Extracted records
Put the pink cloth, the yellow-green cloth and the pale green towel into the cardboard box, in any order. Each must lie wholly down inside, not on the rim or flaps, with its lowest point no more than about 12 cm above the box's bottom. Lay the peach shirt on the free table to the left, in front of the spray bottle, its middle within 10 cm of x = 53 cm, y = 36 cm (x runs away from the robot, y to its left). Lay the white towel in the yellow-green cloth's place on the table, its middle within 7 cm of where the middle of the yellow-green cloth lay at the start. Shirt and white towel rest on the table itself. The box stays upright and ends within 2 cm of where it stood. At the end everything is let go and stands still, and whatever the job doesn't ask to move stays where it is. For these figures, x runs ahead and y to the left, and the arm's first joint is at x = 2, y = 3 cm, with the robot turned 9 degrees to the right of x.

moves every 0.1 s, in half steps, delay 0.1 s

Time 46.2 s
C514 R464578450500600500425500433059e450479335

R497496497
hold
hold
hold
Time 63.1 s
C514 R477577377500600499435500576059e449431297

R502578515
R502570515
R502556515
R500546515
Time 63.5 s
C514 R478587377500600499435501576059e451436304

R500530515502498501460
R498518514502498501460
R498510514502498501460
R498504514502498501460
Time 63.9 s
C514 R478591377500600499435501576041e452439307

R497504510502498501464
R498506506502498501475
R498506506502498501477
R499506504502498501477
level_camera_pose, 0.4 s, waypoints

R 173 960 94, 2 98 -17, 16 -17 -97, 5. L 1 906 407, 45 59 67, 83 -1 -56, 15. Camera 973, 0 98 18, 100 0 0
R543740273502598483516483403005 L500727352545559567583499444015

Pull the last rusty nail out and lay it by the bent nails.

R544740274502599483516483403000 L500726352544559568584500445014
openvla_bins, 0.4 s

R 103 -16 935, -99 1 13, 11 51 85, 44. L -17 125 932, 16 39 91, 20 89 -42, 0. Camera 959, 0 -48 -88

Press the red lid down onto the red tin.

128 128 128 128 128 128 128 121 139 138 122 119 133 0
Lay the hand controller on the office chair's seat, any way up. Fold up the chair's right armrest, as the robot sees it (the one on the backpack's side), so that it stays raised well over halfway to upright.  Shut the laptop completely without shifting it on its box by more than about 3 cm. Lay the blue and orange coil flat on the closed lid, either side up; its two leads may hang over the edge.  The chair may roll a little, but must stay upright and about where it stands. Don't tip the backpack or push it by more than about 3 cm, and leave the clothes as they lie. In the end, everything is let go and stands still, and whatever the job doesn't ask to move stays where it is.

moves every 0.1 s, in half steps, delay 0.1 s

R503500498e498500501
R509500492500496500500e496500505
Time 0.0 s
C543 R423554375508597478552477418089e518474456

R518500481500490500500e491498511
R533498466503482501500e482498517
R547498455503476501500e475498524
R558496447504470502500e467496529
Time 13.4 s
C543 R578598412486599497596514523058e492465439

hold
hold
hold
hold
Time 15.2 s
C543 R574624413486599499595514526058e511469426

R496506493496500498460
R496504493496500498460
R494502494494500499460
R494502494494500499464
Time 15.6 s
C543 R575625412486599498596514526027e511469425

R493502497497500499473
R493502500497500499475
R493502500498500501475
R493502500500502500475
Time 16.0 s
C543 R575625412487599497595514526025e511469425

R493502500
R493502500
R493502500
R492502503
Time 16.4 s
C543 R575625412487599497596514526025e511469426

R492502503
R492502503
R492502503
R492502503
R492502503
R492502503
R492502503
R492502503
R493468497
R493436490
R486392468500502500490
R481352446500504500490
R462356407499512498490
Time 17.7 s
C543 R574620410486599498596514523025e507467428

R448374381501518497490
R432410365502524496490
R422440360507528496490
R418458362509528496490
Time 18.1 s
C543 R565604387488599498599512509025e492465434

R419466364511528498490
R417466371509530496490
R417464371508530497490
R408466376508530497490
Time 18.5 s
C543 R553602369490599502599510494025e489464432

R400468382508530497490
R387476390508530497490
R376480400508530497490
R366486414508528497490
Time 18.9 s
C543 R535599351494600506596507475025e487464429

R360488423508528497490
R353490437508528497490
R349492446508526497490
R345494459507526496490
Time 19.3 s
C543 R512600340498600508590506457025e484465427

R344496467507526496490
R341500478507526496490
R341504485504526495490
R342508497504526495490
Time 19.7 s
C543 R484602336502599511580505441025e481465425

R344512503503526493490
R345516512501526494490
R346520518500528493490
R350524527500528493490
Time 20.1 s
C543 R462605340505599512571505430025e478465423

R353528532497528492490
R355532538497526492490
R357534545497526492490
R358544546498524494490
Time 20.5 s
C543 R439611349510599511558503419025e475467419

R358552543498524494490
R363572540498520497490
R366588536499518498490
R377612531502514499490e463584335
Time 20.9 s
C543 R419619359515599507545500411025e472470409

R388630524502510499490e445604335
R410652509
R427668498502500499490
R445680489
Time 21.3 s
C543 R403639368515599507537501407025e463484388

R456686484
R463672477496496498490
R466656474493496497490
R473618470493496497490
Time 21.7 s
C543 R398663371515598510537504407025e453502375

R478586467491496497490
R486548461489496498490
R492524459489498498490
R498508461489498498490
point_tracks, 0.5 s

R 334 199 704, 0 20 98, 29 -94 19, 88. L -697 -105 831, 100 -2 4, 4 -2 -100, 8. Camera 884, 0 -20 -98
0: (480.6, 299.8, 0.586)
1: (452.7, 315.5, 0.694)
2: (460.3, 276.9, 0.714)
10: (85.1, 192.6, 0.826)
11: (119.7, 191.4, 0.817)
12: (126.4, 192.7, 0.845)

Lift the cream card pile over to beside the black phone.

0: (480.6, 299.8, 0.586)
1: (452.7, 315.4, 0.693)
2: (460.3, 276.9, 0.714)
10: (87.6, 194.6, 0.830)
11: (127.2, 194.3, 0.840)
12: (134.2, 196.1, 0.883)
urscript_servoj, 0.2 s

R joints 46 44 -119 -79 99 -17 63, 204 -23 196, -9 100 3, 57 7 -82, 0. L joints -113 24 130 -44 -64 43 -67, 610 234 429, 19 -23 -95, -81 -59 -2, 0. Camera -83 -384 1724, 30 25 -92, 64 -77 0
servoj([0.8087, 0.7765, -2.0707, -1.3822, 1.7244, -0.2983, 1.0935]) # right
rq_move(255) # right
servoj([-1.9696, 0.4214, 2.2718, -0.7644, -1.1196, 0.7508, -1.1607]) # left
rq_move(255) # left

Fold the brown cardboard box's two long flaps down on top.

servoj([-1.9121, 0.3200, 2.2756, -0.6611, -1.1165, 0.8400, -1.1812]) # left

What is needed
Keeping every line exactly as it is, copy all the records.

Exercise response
Put the pink cloth, the yellow-green cloth and the pale green towel into the cardboard box, in any order. Each must lie wholly down inside, not on the rim or flaps, with its lowest point no more than about 12 cm above the box's bottom. Lay the peach shirt on the free table to the left, in front of the spray bottle, its middle within 10 cm of x = 53 cm, y = 36 cm (x runs away from the robot, y to its left). Lay the white towel in the yellow-green cloth's place on the table, its middle within 7 cm of where the middle of the yellow-green cloth lay at the start. Shirt and white towel rest on the table itself. The box stays upright and ends within 2 cm of where it stood. At the end everything is let go and stands still, and whatever the job doesn't ask to move stays where it is. For these figures, x runs ahead and y to the left, and the arm's first joint is at x = 2, y = 3 cm, with the robot turned 9 degrees to the right of x.

moves every 0.1 s, in half steps, delay 0.1 s

Time 46.2 s
C514 R464578450500600500425500433059e450479335

R497496497
hold
hold
hold
Time 63.1 s
C514 R477577377500600499435500576059e449431297

R502578515
R502570515
R502556515
R500546515
Time 63.5 s
C514 R478587377500600499435501576059e451436304

R500530515502498501460
R498518514502498501460
R498510514502498501460
R498504514502498501460
Time 63.9 s
C514 R478591377500600499435501576041e452439307

R497504510502498501464
R498506506502498501475
R498506506502498501477
R499506504502498501477
level_camera_pose, 0.4 s, waypoints

R 173 960 94, 2 98 -17, 16 -17 -97, 5. L 1 906 407, 45 59 67, 83 -1 -56, 15. Camera 973, 0 98 18, 100 0 0
R543740273502598483516483403005 L500727352545559567583499444015

Pull the last rusty nail out and lay it by the bent nails.

R544740274502599483516483403000 L500726352544559568584500445014
openvla_bins, 0.4 s

R 103 -16 935, -99 1 13, 11 51 85, 44. L -17 125 932, 16 39 91, 20 89 -42, 0. Camera 959, 0 -48 -88

Press the red lid down onto the red tin.

128 128 128 128 128 128 128 121 139 138 122 119 133 0
Lay the hand controller on the office chair's seat, any way up. Fold up the chair's right armrest, as the robot sees it (the one on the backpack's side), so that it stays raised well over halfway to upright.  Shut the laptop completely without shifting it on its box by more than about 3 cm. Lay the blue and orange coil flat on the closed lid, either side up; its two leads may hang over the edge.  The chair may roll a little, but must stay upright and about where it stands. Don't tip the backpack or push it by more than about 3 cm, and leave the clothes as they lie. In the end, everything is let go and stands still, and whatever the job doesn't ask to move stays where it is.

moves every 0.1 s, in half steps, delay 0.1 s

R503500498e498500501
R509500492500496500500e496500505
Time 0.0 s
C543 R423554375508597478552477418089e518474456

R518500481500490500500e491498511
R533498466503482501500e482498517
R547498455503476501500e475498524
R558496447504470502500e467496529
Time 13.4 s
C543 R578598412486599497596514523058e492465439

hold
hold
hold
hold
Time 15.2 s
C543 R574624413486599499595514526058e511469426

R496506493496500498460
R496504493496500498460
R494502494494500499460
R494502494494500499464
Time 15.6 s
C543 R575625412486599498596514526027e511469425

R493502497497500499473
R493502500497500499475
R493502500498500501475
R493502500500502500475
Time 16.0 s
C543 R575625412487599497595514526025e511469425

R493502500
R493502500
R493502500
R492502503
Time 16.4 s
C543 R575625412487599497596514526025e511469426

R492502503
R492502503
R492502503
R492502503
R492502503
R492502503
R492502503
R492502503
R493468497
R493436490
R486392468500502500490
R481352446500504500490
R462356407499512498490
Time 17.7 s
C543 R574620410486599498596514523025e507467428

R448374381501518497490
R432410365502524496490
R422440360507528496490
R418458362509528496490
Time 18.1 s
C543 R565604387488599498599512509025e492465434

R419466364511528498490
R417466371509530496490
R417464371508530497490
R408466376508530497490
Time 18.5 s
C543 R553602369490599502599510494025e489464432

R400468382508530497490
R387476390508530497490
R376480400508530497490
R366486414508528497490
Time 18.9 s
C543 R535599351494600506596507475025e487464429

R360488423508528497490
R353490437508528497490
R349492446508526497490
R345494459507526496490
Time 19.3 s
C543 R512600340498600508590506457025e484465427

R344496467507526496490
R341500478507526496490
R341504485504526495490
R342508497504526495490
Time 19.7 s
C543 R484602336502599511580505441025e481465425

R344512503503526493490
R345516512501526494490
R346520518500528493490
R350524527500528493490
Time 20.1 s
C543 R462605340505599512571505430025e478465423

R353528532497528492490
R355532538497526492490
R357534545497526492490
R358544546498524494490
Time 20.5 s
C543 R439611349510599511558503419025e475467419

R358552543498524494490
R363572540498520497490
R366588536499518498490
R377612531502514499490e463584335
Time 20.9 s
C543 R419619359515599507545500411025e472470409

R388630524502510499490e445604335
R410652509
R427668498502500499490
R445680489
Time 21.3 s
C543 R403639368515599507537501407025e463484388

R456686484
R463672477496496498490
R466656474493496497490
R473618470493496497490
Time 21.7 s
C543 R398663371515598510537504407025e453502375

R478586467491496497490
R486548461489496498490
R492524459489498498490
R498508461489498498490
point_tracks, 0.5 s

R 334 199 704, 0 20 98, 29 -94 19, 88. L -697 -105 831, 100 -2 4, 4 -2 -100, 8. Camera 884, 0 -20 -98
0: (480.6, 299.8, 0.586)
1: (452.7, 315.5, 0.694)
2: (460.3, 276.9, 0.714)
10: (85.1, 192.6, 0.826)
11: (119.7, 191.4, 0.817)
12: (126.4, 192.7, 0.845)

Lift the cream card pile over to beside the black phone.

0: (480.6, 299.8, 0.586)
1: (452.7, 315.4, 0.693)
2: (460.3, 276.9, 0.714)
10: (87.6, 194.6, 0.830)
11: (127.2, 194.3, 0.840)
12: (134.2, 196.1, 0.883)
urscript_servoj, 0.2 s

R joints 46 44 -119 -79 99 -17 63, 204 -23 196, -9 100 3, 57 7 -82, 0. L joints -113 24 130 -44 -64 43 -67, 610 234 429, 19 -23 -95, -81 -59 -2, 0. Camera -83 -384 1724, 30 25 -92, 64 -77 0
servoj([0.8087, 0.7765, -2.0707, -1.3822, 1.7244, -0.2983, 1.0935]) # right
rq_move(255) # right
servoj([-1.9696, 0.4214, 2.2718, -0.7644, -1.1196, 0.7508, -1.1607]) # left
rq_move(255) # left

Fold the brown cardboard box's two long flaps down on top.

servoj([-1.9121, 0.3200, 2.2756, -0.6611, -1.1165, 0.8400, -1.1812]) # left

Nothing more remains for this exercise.